И Каналис погрузился в вольтеровское кресло, положил ногу на ногу и, подняв одну ногу чуть не к самому носу, стал небрежно покачивать ею, разглядывая Дюме, который, выражаясь его солдатским языком, совсем «ошалел».
— Говорите, сударь, время мне дорого: меня ожидает министр.
— Я буду краток, сударь, — заговорил наконец Дюме. — Вы соблазнили, не знаю уж каким образом, молодую, красивую и богатую девушку в Гавре, последнюю и единственную надежду двух благородных семейств, и я пришел вас спросить о ваших намерениях.

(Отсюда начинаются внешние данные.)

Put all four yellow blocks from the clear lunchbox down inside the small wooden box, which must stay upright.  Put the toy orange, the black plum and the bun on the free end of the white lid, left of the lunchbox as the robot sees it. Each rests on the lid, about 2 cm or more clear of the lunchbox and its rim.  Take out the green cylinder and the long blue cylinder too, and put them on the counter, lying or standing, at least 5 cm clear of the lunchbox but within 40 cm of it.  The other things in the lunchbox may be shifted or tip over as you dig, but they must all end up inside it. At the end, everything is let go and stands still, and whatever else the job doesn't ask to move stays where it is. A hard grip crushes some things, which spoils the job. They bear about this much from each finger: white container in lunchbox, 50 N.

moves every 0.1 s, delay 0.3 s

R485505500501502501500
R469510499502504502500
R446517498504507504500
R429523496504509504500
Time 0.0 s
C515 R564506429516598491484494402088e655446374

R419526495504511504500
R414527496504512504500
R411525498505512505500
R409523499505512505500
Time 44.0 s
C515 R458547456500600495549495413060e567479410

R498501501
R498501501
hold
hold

Каналис, который за последние три месяца был занят важными делами, мечтал стать командором ордена Почетного легиона и послом при одном немецком дворе, совершенно забыл о письме из Гавра.
— Я?! — воскликнул он.
— Вы! — подтвердил Дюме.
— Сударь, — ответил Каналис, улыбаясь, — я столь же мало вас понимаю, как если бы вы говорили со мной по-древнееврейски. Я соблазнил девушку? Я, который... — и горделивая улыбка появилась у него на губах. — Полноте, сударь, я уже не ребенок, зачем мне срывать украдкой дикое яблочко, когда в моем распоряжении прекрасные фруктовые сады, где зреют лучшие в мире персики. Всему Парижу известно, кому отдана моя любовь. Если же в Гавре какая-то молодая девушка восхищена моими стихами, чего я совершенно недостоин, то это меня нисколько не удивляет, сударь: нет ничего обычнее этого. Взгляните вот на этот красивый ларец черного дерева с перламутровыми инкрустациями, окованный железными полосками, похожими на кружево... Этот ларец принадлежал папе Льву X и подарен мне герцогиней де Шолье, которая получила его от испанского короля. Я храню в нем письма, адресованные мне из всех уголков Европы неизвестными мне женщинами и девушками. Я с глубочайшим уважением отношусь к этим цветам души, посланным мне в минуту неподдельного восторга, поистине прекрасного. Для меня в таких сердечных порывах есть нечто благородное, возвышенное. Однако есть немало насмешников, которые небрежно свертывают такие письма, чтобы раскурить сигару, или же отдают их женам на папильотки. Что касается меня, сударь, я не женат, к тому же во мне слишком много душевной чуткости, я храню в своего рода святилище эту наивную и бескорыстную дань восторга. Я берегу их с чувством известного преклонения и, умирая, прикажу сжечь эти письма у себя на глазах. Могу лишь пожалеть того, кто сочтет меня смешным. Поймите, я умею быть благодарным, — ведь такие милые знаки внимания помогают мне переносить критику, неприятности, неизбежные в жизни писателя. Получив удар в спину от врага, окопавшегося в газете, я смотрю на этот ларец и говорю себе: «Есть в мире души, чьи страдания я успокоил, чьи раны исцелил».
Эта тирада, произнесенная с талантом настоящего актера, как громом поразила кассира, глаза у него округлились от изумления, что позабавило знаменитого поэта.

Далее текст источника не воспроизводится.